Concertmaster Kerr shines brightly in Prokofiev with DSO

Fri Mar 17, 2017 at 2:02 pm
By Wayne Lee Gay

Alexander Kerr performed Prokofiev’s Violin Concerto No. 1 with Jaap van Zweden and the Dallas Symphony Orchestra Thursday night.

Dallas Symphony concertmaster Alexander Kerr wove a magic spell Thursday night from the moment his bow first touched the strings as soloist for Prokofiev’s Violin Concerto No. 1 with the Dallas Symphony Orchestra.

This particular concerto, with its slight-of-hand virtuosity and tendency toward the violin’s upper register, proved an ideal vehicle for Kerr, with his bright, high-vibrato tone and obvious technical prowess. Indeed, in terms of understanding and communicating this uniquely beautiful work, Kerr proved himself the equal of any guest violinist soloist of recent seasons.

Written during one of the darkest moments in the composer’s life, as he watched Russia fall into the hands of the Bolsheviks in 1917, Prokofiev’s Violin Concerto No. 1 belies the circumstances of its creation with a dreamy quality not unlike that of his ballet score Cinderella (also, interestingly, produced under catastrophic circumstances).

Ably supported by the orchestra and music director Jaap van Zweden, Kerr built and maintained this fairy-tale aura throughout the first movement, managing to provide a sense of firmness even as he constructed Prokofiev’s musical castles in the air, right through the movement’s ecstatic, other-worldly coda. He maintained the brilliant tone quality (and technical perfection) in the second movement, which continues the ethereal narrative in the form of a perpetual motion study for the soloist. In the finale, he spun out the aria-like melody over the static, flowing orchestra part; here, van Zweden, Kerr, and orchestra rolled with breathtaking momentum as, in a typical Prokofievan gesture, the quintessentially romantic melody unfolded over pungent early modern polytonality toward the final, trill-rich coda.

For an encore, Kerr joined co-concertmaster Nathan Olson for a contrasting bit of Prokofiev, the second movement of the Sonata for Two Violin. The two delivered this quick, explosive showpiece with an almost violently muscular tone, worlds away from the delicacies that dominate the preceding concerto.
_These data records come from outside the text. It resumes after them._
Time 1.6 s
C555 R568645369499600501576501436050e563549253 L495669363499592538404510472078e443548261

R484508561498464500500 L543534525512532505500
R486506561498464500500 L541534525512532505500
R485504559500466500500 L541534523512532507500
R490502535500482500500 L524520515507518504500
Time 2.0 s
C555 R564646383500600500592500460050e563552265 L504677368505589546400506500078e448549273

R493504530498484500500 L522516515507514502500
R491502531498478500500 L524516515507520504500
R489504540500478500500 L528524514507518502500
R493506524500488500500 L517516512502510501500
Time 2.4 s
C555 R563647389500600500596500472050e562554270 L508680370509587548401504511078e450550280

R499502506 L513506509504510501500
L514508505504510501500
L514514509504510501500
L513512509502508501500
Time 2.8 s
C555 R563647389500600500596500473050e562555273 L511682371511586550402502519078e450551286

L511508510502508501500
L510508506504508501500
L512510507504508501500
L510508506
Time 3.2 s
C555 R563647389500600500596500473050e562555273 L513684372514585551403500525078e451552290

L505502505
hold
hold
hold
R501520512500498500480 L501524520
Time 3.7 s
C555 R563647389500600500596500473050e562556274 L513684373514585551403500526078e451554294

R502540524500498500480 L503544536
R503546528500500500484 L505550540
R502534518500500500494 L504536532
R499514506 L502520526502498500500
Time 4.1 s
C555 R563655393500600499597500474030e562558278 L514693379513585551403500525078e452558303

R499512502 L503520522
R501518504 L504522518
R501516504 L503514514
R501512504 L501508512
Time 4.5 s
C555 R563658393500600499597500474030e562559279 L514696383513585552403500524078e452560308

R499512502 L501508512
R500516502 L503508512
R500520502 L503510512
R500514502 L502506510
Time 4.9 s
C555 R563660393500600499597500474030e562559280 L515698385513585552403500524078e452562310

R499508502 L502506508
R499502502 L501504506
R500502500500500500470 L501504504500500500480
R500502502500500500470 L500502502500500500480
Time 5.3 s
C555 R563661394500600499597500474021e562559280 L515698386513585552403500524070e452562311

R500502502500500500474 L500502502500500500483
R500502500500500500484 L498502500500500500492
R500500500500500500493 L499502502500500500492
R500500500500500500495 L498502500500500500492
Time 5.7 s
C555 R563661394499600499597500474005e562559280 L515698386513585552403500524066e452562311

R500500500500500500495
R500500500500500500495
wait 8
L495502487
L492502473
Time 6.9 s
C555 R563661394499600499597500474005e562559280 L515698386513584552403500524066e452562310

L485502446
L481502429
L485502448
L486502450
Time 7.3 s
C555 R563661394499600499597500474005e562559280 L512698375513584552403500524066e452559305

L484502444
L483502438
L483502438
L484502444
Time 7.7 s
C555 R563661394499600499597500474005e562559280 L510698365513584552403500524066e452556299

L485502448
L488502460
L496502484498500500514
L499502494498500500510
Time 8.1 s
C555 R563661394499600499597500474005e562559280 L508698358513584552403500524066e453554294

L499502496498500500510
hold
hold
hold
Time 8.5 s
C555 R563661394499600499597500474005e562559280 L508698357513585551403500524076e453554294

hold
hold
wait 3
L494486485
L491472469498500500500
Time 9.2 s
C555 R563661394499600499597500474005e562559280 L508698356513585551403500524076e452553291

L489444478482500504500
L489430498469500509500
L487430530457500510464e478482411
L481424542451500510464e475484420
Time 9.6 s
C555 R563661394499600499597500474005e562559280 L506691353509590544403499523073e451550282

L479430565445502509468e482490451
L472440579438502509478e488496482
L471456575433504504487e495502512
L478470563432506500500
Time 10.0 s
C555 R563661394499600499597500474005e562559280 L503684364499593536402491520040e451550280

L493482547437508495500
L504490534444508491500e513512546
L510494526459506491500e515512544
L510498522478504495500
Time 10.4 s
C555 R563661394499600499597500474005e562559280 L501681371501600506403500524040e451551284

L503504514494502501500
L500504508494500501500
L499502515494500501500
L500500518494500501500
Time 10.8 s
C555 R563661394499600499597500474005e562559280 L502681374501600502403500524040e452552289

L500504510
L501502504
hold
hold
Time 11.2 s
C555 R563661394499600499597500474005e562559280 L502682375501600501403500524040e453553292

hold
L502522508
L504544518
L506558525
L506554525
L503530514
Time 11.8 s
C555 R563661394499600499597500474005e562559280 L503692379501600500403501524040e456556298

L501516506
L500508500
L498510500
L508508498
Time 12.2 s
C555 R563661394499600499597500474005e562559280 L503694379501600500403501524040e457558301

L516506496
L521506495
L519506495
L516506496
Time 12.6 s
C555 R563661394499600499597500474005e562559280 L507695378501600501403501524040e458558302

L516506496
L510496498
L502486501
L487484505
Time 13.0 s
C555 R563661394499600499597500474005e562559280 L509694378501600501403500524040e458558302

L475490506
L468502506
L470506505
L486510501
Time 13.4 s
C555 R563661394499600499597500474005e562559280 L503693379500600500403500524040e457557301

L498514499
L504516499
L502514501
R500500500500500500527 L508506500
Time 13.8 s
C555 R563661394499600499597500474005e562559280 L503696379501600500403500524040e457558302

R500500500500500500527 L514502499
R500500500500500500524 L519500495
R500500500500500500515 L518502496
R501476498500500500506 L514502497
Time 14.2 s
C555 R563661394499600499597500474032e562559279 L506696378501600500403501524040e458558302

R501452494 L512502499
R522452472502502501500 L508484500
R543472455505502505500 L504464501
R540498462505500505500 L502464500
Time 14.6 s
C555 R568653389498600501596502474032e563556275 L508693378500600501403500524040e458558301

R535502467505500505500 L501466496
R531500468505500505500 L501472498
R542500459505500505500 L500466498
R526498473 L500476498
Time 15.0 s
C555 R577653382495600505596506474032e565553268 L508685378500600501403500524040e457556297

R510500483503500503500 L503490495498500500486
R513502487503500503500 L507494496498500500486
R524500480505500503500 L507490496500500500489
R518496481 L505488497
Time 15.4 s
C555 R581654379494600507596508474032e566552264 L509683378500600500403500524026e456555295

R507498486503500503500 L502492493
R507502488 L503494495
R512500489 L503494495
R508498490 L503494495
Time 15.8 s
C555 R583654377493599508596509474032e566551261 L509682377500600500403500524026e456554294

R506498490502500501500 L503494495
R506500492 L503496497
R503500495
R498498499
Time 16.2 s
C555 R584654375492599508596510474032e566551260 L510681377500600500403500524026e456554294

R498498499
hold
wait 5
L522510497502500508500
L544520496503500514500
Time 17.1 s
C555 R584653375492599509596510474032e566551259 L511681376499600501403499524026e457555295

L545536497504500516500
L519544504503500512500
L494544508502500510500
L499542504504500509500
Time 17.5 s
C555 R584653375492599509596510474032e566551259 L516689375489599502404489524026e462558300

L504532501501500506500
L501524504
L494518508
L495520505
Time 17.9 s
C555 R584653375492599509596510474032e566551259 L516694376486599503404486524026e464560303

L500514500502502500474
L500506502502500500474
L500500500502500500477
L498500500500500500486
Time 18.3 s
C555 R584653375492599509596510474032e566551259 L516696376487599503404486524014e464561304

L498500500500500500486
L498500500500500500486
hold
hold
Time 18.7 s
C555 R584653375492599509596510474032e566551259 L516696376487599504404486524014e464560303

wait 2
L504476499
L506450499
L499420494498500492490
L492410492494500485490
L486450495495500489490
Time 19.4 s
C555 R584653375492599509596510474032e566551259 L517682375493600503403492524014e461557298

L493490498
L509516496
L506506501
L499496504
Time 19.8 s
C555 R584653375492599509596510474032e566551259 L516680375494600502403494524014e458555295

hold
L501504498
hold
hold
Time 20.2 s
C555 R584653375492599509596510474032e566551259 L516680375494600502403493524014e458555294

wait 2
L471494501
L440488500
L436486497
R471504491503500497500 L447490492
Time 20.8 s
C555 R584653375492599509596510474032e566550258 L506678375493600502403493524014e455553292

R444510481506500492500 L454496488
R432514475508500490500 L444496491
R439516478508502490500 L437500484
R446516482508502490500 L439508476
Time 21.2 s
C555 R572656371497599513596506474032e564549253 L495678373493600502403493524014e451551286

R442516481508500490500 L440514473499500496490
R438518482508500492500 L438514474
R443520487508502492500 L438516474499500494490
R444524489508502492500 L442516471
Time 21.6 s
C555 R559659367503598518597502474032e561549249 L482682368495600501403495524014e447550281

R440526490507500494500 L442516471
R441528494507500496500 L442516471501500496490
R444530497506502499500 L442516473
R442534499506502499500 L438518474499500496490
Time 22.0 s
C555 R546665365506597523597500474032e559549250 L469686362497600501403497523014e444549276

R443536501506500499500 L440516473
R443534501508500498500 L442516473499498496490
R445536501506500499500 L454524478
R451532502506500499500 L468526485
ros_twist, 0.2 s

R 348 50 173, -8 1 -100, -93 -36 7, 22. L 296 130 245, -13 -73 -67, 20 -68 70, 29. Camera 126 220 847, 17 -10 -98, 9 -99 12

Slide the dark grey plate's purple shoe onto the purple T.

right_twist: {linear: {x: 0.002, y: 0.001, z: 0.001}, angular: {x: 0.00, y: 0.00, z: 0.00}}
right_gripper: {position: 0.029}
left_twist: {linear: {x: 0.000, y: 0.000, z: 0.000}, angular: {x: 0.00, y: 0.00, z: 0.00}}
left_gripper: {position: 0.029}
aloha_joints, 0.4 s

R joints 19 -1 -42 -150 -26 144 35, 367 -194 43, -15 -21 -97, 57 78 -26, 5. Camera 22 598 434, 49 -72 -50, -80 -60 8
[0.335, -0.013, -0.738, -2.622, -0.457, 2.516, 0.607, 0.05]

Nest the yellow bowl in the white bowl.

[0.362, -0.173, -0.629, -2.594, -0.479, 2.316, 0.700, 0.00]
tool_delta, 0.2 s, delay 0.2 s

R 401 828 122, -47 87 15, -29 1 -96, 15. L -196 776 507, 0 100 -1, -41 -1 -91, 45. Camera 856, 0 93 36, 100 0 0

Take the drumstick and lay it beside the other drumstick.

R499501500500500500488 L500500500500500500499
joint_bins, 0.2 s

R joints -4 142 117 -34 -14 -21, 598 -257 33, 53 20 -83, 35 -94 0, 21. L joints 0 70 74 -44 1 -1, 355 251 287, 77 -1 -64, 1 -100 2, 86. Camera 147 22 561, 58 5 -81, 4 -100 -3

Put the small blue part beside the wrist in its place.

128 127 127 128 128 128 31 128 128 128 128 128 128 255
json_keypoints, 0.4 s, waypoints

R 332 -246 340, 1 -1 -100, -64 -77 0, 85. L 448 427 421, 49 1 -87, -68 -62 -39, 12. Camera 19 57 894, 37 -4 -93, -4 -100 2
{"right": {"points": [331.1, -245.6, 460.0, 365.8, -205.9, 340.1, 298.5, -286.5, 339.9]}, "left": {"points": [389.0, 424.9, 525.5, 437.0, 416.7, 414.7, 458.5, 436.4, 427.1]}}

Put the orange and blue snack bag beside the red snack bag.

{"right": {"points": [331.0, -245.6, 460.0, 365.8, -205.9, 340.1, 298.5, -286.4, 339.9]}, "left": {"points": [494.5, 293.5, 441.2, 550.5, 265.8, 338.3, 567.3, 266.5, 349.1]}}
The concert was relatively short, and focused on standard repertoire. While a contrasting (and more adventurous) prologue would have created an even richer musical experience, the pairing of Brahms’ Second Symphony with Prokofiev’s First Violin Concerto ultimately produced a compact and satisfying view of two masterpieces by two geniuses.

The orchestra’s amazing horn section turned loose the full power of its gorgeous, burnished tone quality in the short opening phrase, and van Zweden continued with an extravagant, generally high-volume approach throughout the work’s four movements. Although van Zweden might be accused of expending too much power and volume in the first movement, he successfully carried that passion into a precisely delineated Adagio; in the Allegretto grazioso, he compellingly played up the contrast of the delicate outer sections with the energetic middle section. The beautifully rich second theme of the finale pushed irresistibly toward the final triumphal conclusion of this symphonic journey.